Any health secretary in a government which thinks itself worth at least two terms in office would be derelict in his duty if he did not, even at this early stage, start thinking hard about the medium to long run. And that, though his critics may have missed it, is just what Frank Dobson started to do yesterday. Health Action Zones could turn out to be ineffectual talking shops where, not for the first time, the medics dominate and other interests get pushed to the margins. But they could become a means by which a health revolution is accomplished. That is big talk, but the new government's emerging health thinking does appear ambitious. Since its inception the National Health Service has of course been nothing of the kind. It has been the national disease and accident service. Health - what we all need if we are to stay out of doctors' surgeries and hospital wards - was relegated to local authorities and marginalised doctors. When, not long after Margaret Thatcher came to power, Sir Douglas Black reported that public health was adversely affected by life chances, he was stating the obvious. But the obvious consequences for "national health" were ignored. Now Tessa Jowell has dusted off the work and if the Department of Health - by all accounts not yet the most coordinated of Whitehall departments - can pull its arms and legs together there is at least the prospect of renewed attention to the simple truth that people by and large make their own health, within the economic and social circumstances in which they find themselves. Being healthy is, for most of us, a life choice.
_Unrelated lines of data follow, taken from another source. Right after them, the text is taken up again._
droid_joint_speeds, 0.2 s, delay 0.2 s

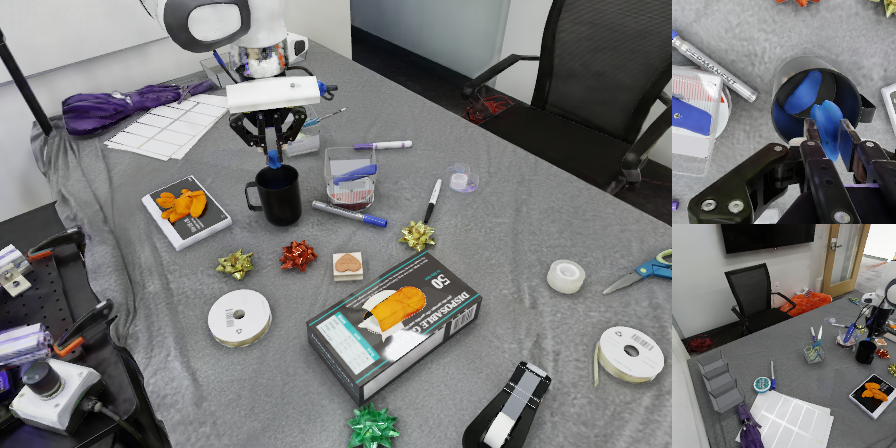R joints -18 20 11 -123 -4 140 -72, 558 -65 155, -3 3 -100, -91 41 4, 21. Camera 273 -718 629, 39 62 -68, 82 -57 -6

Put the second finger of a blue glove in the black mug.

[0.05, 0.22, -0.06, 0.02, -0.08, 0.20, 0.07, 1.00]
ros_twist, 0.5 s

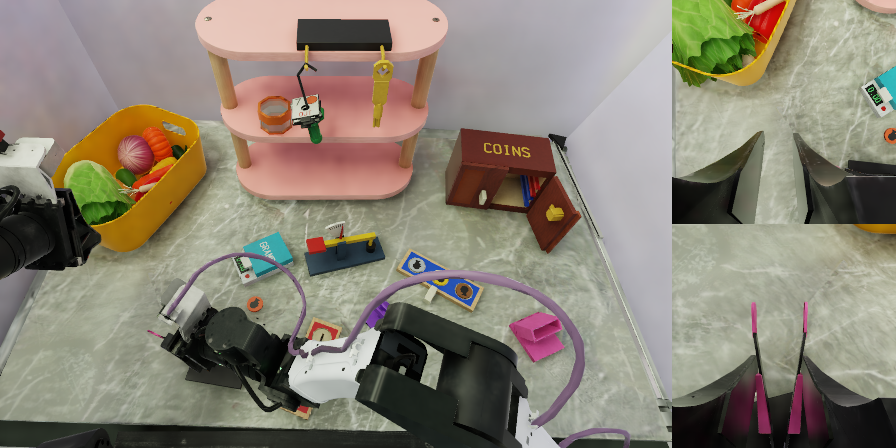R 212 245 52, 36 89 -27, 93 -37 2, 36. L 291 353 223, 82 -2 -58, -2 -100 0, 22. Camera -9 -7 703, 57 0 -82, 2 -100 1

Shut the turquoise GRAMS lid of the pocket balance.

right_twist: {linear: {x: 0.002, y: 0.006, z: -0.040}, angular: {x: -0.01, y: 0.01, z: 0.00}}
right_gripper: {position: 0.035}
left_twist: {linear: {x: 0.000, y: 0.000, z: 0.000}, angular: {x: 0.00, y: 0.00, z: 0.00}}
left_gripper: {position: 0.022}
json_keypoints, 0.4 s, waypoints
Health Action Zones could be much more than vehicles to give him cover for closing down unwanted acute beds. They could, for example, start thinking about public health and what it takes to improve it. Yesterday we reported on the front page extrapolations of recent trends in the incidence of cancer. They made for a scary headline. Even if we re-weigh the figures for demography (old people have to die of something, so proportionately more old people must mean proportionately more cancer death), cancer cases will grow. But a trend is not a fate. The incidence of cancer reflects, in part, life-style choices: to smoke, to lie in the noonday sun, to eat unhealthy foods. Those choices are ours. However successful Frank Dobson might or might not be in wresting funds from the Treasury, whatever progress is made in gene therapy, however fine the screening nets for breast or bowel cancer, it will still be down to us to raise or lower the risk of certain cancers by our own actions. By "health maintenance organisation" the Americans mean a plan guaranteeing access to care by dint of having paid a subscription cum insurance premium. What if Frank Dobson's zones became health maintenance organisations in the common or garden sense, Weight Watchers writ large, community mechanisms to foster healthy behaviour? Only if people start to "own" their health rather than contracting it out to the NHS will those cancer trends not be realised. There is another benefit, admittedly not one that is going to bail Frank Dobson out in the short run. It is money. The more public health we enjoy - health as a personal, family and community responsibility - the less need there will be for the NHS to be continually racked by crisis.